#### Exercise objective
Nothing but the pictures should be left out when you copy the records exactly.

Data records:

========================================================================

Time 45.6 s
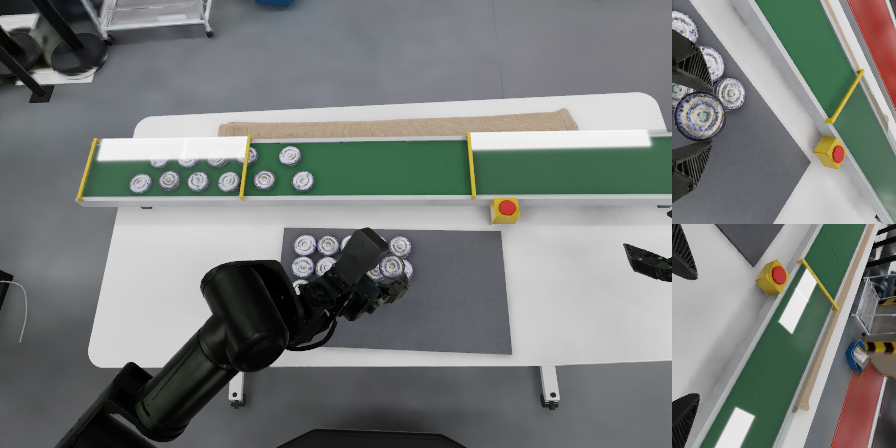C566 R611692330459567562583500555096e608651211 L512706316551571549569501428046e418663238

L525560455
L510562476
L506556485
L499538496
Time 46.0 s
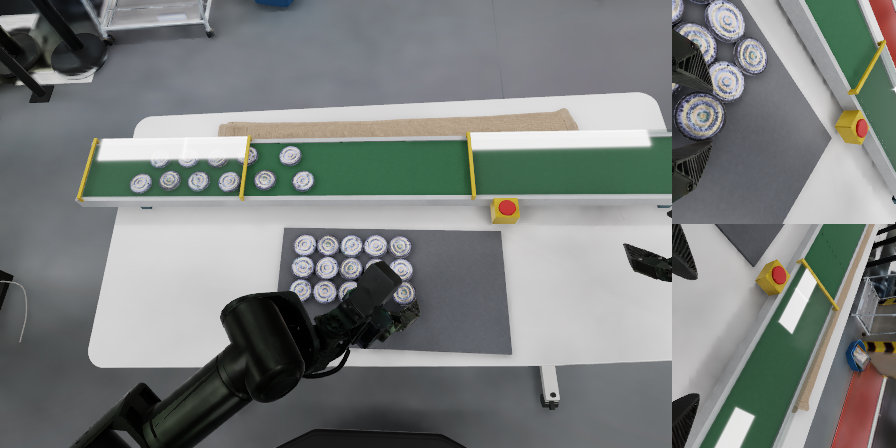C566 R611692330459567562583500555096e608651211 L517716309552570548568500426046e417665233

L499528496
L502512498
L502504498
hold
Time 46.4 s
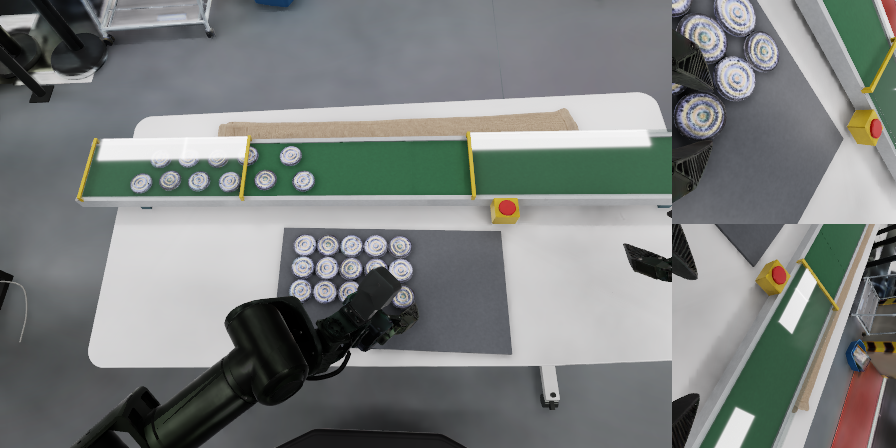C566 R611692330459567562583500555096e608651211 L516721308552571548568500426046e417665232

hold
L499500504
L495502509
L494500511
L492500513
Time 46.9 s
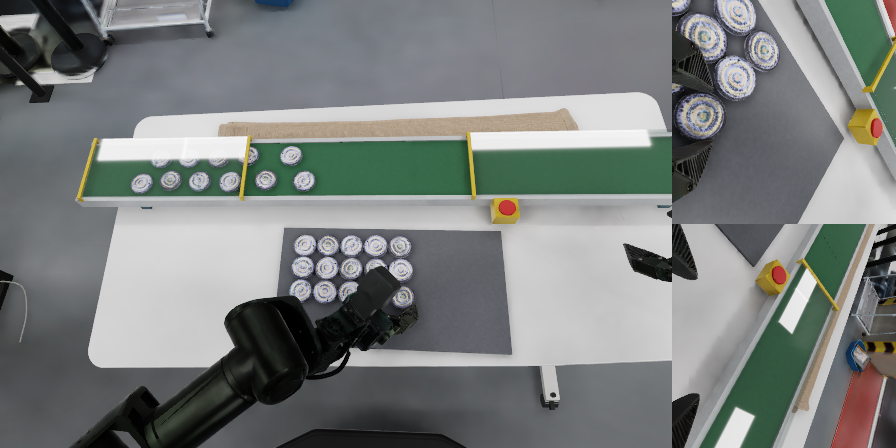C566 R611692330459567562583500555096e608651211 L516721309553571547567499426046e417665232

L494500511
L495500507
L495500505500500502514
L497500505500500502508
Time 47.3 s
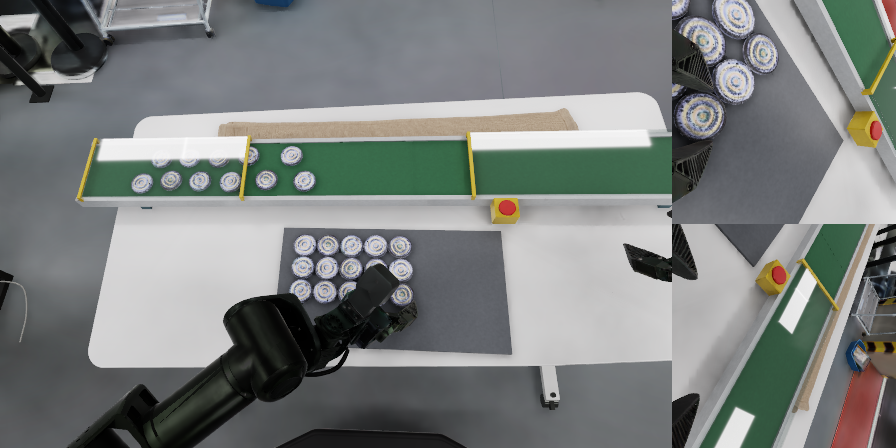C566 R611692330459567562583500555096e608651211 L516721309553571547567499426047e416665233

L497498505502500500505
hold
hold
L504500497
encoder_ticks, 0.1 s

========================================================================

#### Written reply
Time 45.6 s
C566 R611692330459567562583500555096e608651211 L512706316551571549569501428046e418663238

L525560455
L510562476
L506556485
L499538496
Time 46.0 s
C566 R611692330459567562583500555096e608651211 L517716309552570548568500426046e417665233

L499528496
L502512498
L502504498
hold
Time 46.4 s
C566 R611692330459567562583500555096e608651211 L516721308552571548568500426046e417665232

hold
L499500504
L495502509
L494500511
L492500513
Time 46.9 s
C566 R611692330459567562583500555096e608651211 L516721309553571547567499426046e417665232

L494500511
L495500507
L495500505500500502514
L497500505500500502508
Time 47.3 s
C566 R611692330459567562583500555096e608651211 L516721309553571547567499426047e416665233

L497498505502500500505
hold
hold
L504500497
encoder_ticks, 0.1 s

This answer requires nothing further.